Gardons-nous de penser que le monde est un être vivant. Vers où s’étendrait-il ? De quoi se nourrirait-il ? Comment pourrait-il croître et augmenter ? Nous savons à peine ce qu’est l’organique : et nous réinterpréterions l’indiciblement dérivé, tardif, rare, fortuit que nous percevons aujourd’hui sur la croûte de la terre comme l’essentiel, l’universel, l’éternel, ainsi que le font ceux qui qualifient le tout d’organisme ? Cela suscite en moi le dégoût. Gardons-nous déjà de croire que le tout est une machine ; il n’est certainement pas construit pour atteindre un but, nous lui faisons bien trop d’honneur en lui appliquant le terme de « machine ». Gardons-nous de présupposer absolument et partout quelque chose d’aussi bien conformé que le mouvement cyclique des étoiles les plus proches de nous ; un simple coup d’œil sur la Voie lactée suscite le doute et nous fait nous demander s’il n’existe pas là des mouvements bien plus grossiers et contradictoires, et de même des étoiles suivant d’éternelles trajectoires de chute rectilignes et d’autres choses du même ordre.
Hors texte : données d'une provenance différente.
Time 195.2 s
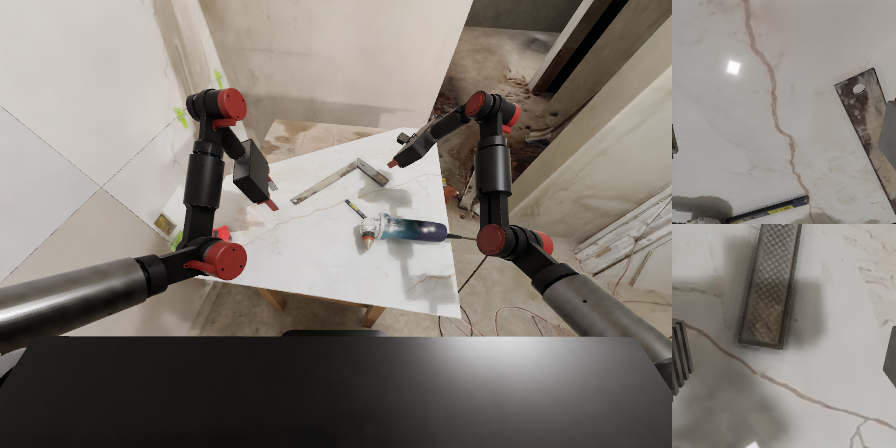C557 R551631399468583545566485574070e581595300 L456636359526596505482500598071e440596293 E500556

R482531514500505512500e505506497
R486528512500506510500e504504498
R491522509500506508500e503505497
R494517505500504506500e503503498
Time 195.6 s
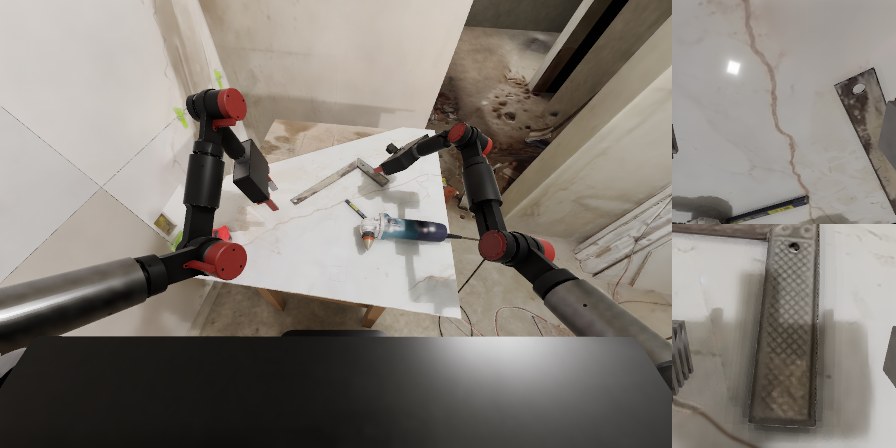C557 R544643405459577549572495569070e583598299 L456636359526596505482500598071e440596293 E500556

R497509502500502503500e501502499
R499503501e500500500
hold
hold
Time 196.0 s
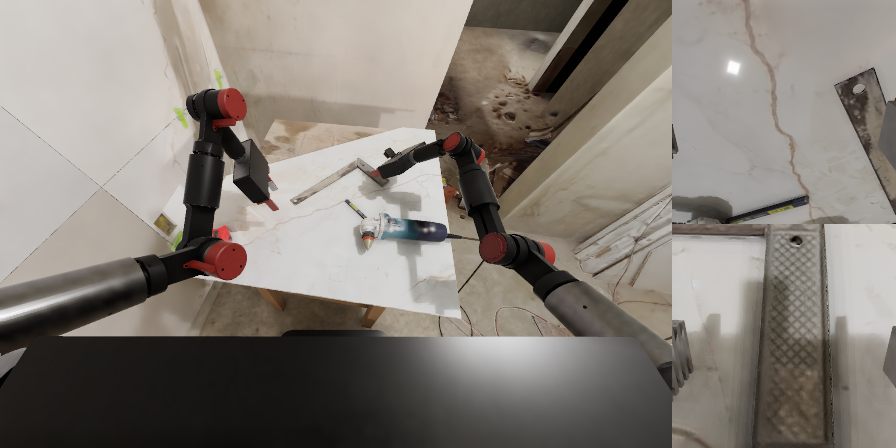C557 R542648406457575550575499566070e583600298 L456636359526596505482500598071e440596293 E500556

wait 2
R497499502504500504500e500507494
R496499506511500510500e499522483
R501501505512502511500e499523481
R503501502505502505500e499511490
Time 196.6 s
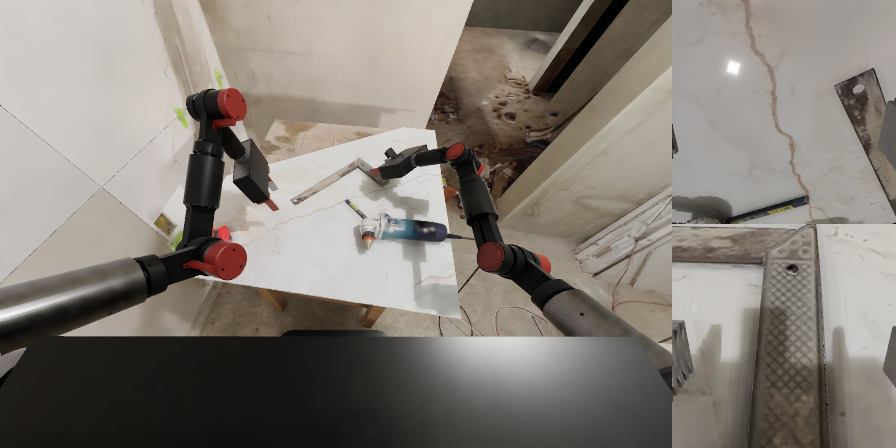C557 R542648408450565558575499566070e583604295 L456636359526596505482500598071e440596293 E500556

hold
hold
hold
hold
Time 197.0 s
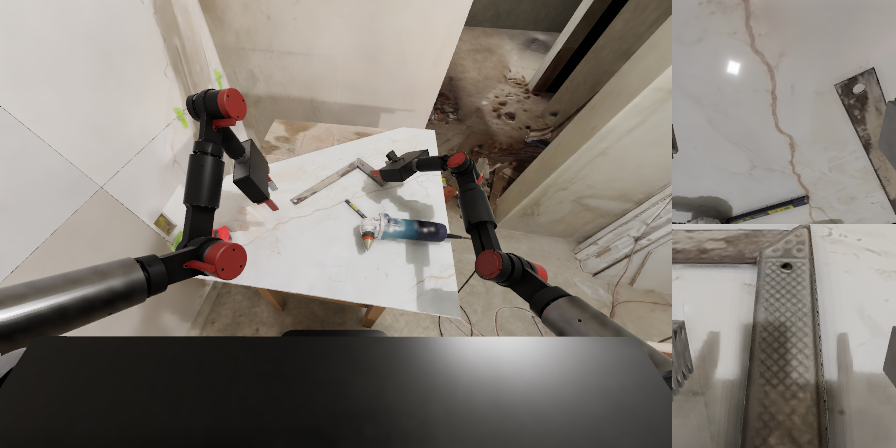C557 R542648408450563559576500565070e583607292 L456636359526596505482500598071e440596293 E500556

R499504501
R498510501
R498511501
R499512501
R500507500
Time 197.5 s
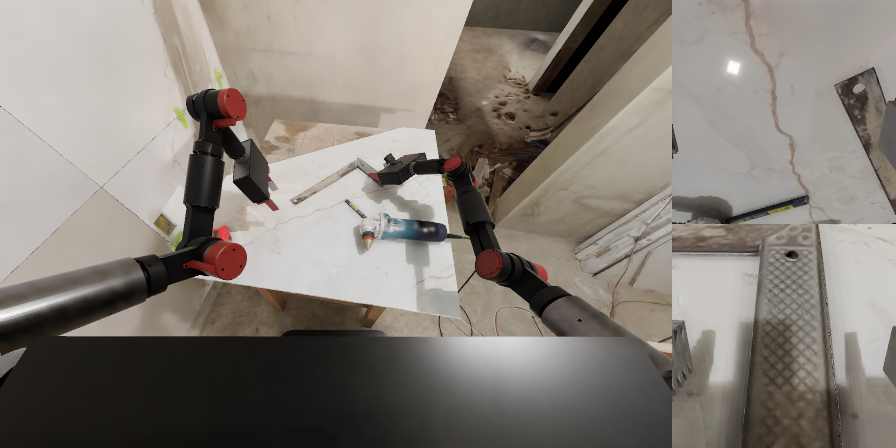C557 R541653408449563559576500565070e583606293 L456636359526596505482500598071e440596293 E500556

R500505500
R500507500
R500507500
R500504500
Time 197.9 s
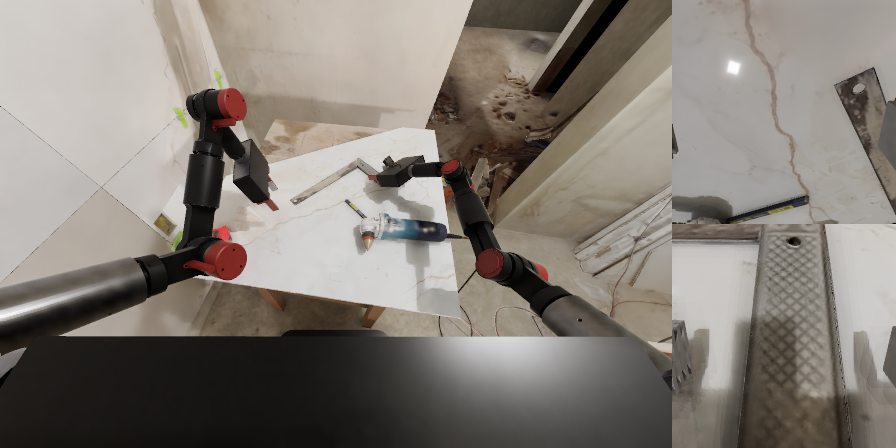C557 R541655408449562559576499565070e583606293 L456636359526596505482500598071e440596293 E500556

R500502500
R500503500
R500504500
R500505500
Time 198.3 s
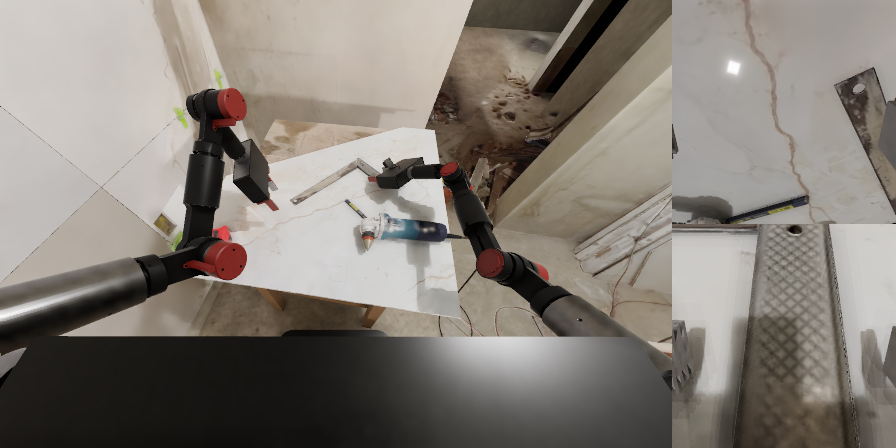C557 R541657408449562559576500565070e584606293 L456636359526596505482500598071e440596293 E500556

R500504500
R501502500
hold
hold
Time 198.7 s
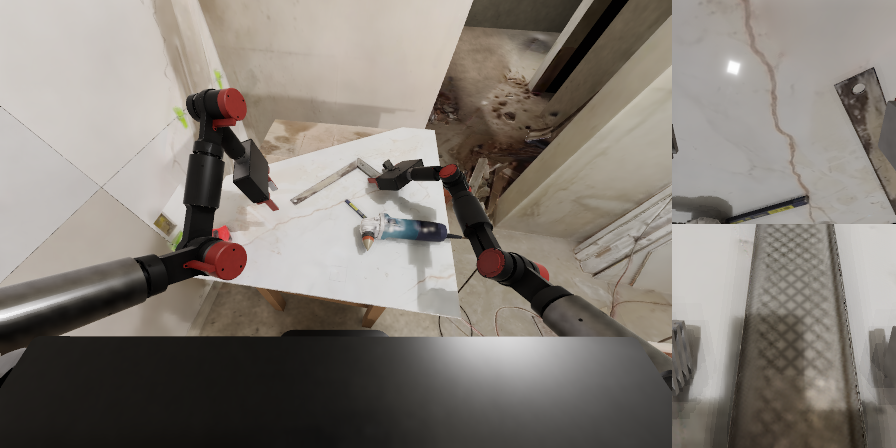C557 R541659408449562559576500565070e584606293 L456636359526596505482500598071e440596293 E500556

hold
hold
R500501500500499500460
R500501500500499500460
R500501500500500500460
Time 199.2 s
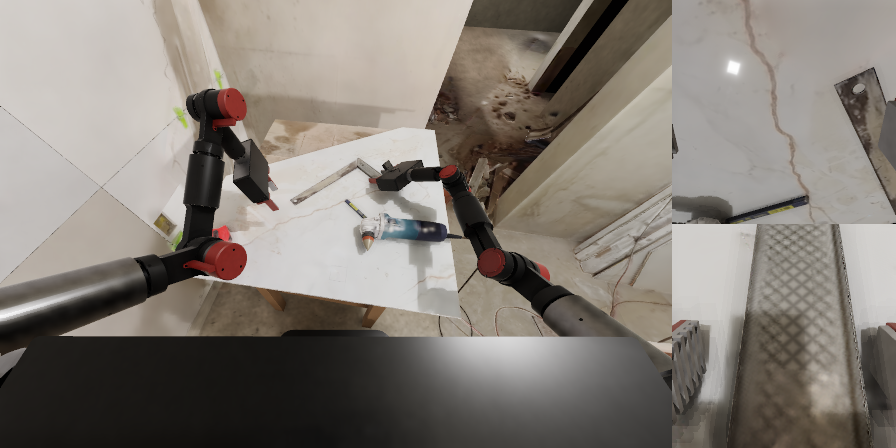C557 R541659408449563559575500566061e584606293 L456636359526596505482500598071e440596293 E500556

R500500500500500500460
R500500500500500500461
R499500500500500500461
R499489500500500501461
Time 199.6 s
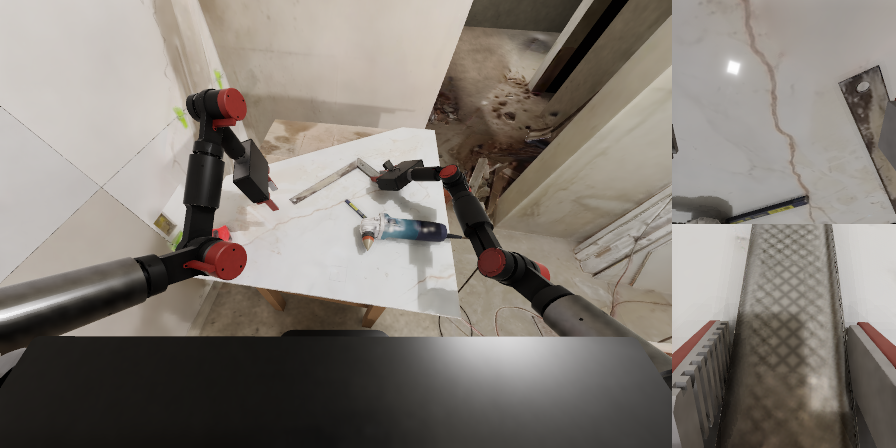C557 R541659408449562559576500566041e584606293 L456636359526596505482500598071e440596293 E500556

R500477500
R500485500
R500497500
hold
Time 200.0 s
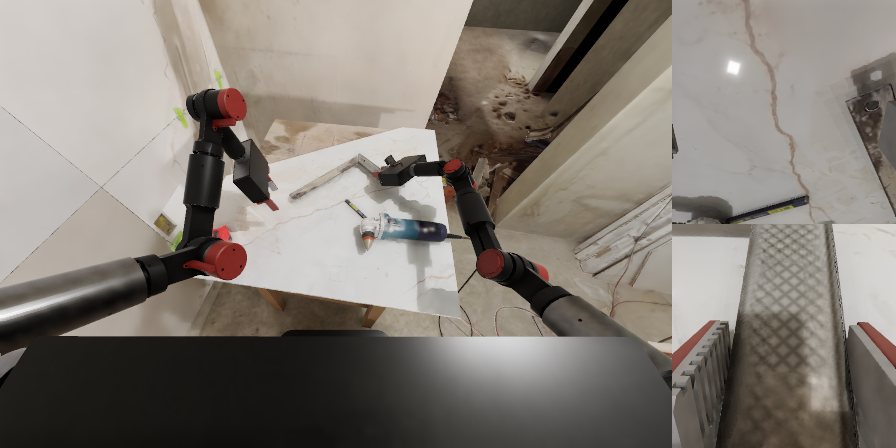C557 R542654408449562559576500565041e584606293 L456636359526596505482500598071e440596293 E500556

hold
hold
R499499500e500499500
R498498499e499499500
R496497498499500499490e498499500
L’ordre astral dans lequel nous vivons est une exception ; cet ordre, et la durée considérable dont il est la condition, a à son tour rendu possible l’exception des exceptions : la formation de l’organique. Le caractère général du monde est au contraire de toute éternité chaos, non pas au sens de l’absence de nécessité, mais au contraire au sens de l’absence d’ordre, d’articulation, de forme, de beauté, de sagesse et de tous nos anthropomorphismes esthétiques quelque nom qu’on leur donne.

Livre IV

Zum neuen Jahr - Noch lebe ich, noch denke ich. Ich muss noch leben, denn ich muss noch denken. Sum ergo cogito, cogito ergo sum...
Je vis encore, je pense encore : il faut encore que je vive, car il faut encore que je pense. Sum, ergo cogito : cogito, ergo sum. Aujourd’hui chacun ose exprimer son voeu et sa pensée la plus chère : et, moi aussi, je vais dire ce qu’aujourd’hui je souhaite de moi-même et quelle est la pensée que, cette année, j’ai prise à cœur la première — quelle est la pensée qui devra être dorénavant pour moi la raison, la garantie et la douceur de vivre ! Je veux apprendre toujours davantage à considérer comme la beauté ce qu’il y a de nécessaire dans les choses : c’est ainsi que je serai de ceux qui rendent belles les choses. Amor fati : que cela soit dorénavant mon amour. Je ne veux pas mener une guerre contre le laid. Je ne veux pas accuser, je ne veux même pas accuser les accusateurs. Détourner mon regard, que ce soit là ma seule négation ! Et, somme toute, pour voir grand : je veux, quelle que soit la circonstance, n’être rien d'autre que quelqu'un qui dit oui !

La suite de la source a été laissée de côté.